夫を含む51人の男性から性暴力を受けたフランス人女性ジゼル・ペリコさん(73)は、実名で公開裁判に臨み「恥じるべきは加害者であり被害者ではない」と訴え続け、フランス国内のみならず世界中の女性から大きな支持を獲得した。【写真】被害にあった娘のキャロラインさん、10年間暴行を続けたドミニク受刑者の姿など
性暴力被害者支援に長年取り組んできた英国・カミラ王妃は、その勇気に敬意と連帯の思いを私的な手紙を通して伝えたという。手紙は判決後に送られたとされ、ジゼルさんが直近で出版した回想録にあわせて、再びその内容が関心を集めている。

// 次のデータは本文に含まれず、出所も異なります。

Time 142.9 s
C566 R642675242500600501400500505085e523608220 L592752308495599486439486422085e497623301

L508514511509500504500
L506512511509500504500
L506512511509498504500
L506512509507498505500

ジゼルさんの身に起きた出来事は、背筋が凍るような事件だった。10年近くにわたって元夫に睡眠薬を盛られ、意識を失っている間に、元夫がネットで知り合った複数の男たちから性的暴行を受けていた。さらにその様子を元夫は撮影し続けていたのだ。結婚50年、3人の子どもと6人の孫を持つ「ごく普通の夫婦」と見られていたが、2011年から2020年にかけて、元夫はそんな行為を続けていた。
報道によれば、元夫のドミニク・ペリコ受刑者(73)はフランス国内で長年にわたり犯罪利用されてきた匿名チャットサイト「Coco」(現在は閉鎖)を利用して、「薬で眠らせた妻と関係を持ってほしい」「自分が許可する」と男性たちへ持ちかけていたとされる。南仏マザンの自宅から半径約40キロ圏内に住む26歳から73歳の男たちに接触し、その多くが「夫の同意があるなら問題ない」と受け止め、加害に加わった。彼らは消防士や看護師、ジャーナリスト、刑務所職員などさまざまで、妻子や家庭を持つ者が多かった。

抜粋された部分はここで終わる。